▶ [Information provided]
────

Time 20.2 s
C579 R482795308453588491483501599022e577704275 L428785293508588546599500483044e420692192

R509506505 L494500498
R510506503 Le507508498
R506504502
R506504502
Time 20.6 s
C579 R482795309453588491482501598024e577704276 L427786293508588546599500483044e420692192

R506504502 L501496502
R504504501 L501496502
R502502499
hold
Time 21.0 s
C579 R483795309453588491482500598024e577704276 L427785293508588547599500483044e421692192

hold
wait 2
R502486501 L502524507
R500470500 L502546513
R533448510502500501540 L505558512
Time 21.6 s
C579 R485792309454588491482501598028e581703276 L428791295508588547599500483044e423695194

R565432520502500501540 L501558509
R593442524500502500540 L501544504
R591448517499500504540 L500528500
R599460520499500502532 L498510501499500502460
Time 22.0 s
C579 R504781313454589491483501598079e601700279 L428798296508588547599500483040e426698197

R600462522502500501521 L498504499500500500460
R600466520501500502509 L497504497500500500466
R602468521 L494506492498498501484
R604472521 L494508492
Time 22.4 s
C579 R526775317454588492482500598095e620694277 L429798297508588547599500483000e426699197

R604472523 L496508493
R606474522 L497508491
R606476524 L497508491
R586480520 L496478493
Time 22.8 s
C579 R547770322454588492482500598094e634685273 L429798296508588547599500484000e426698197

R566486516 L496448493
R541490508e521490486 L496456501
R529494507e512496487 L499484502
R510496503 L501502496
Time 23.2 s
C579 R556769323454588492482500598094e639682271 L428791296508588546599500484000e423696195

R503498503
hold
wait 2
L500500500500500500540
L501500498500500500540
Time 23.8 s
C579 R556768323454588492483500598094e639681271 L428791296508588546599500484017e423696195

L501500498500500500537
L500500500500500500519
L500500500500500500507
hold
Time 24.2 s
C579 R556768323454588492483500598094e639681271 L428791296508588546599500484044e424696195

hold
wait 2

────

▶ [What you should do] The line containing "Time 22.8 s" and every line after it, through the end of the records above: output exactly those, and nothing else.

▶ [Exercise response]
Time 22.8 s
C579 R547770322454588492482500598094e634685273 L429798296508588547599500484000e426698197

R566486516 L496448493
R541490508e521490486 L496456501
R529494507e512496487 L499484502
R510496503 L501502496
Time 23.2 s
C579 R556769323454588492482500598094e639682271 L428791296508588546599500484000e423696195

R503498503
hold
wait 2
L500500500500500500540
L501500498500500500540
Time 23.8 s
C579 R556768323454588492483500598094e639681271 L428791296508588546599500484017e423696195

L501500498500500500537
L500500500500500500519
L500500500500500500507
hold
Time 24.2 s
C579 R556768323454588492483500598094e639681271 L428791296508588546599500484044e424696195

hold
wait 2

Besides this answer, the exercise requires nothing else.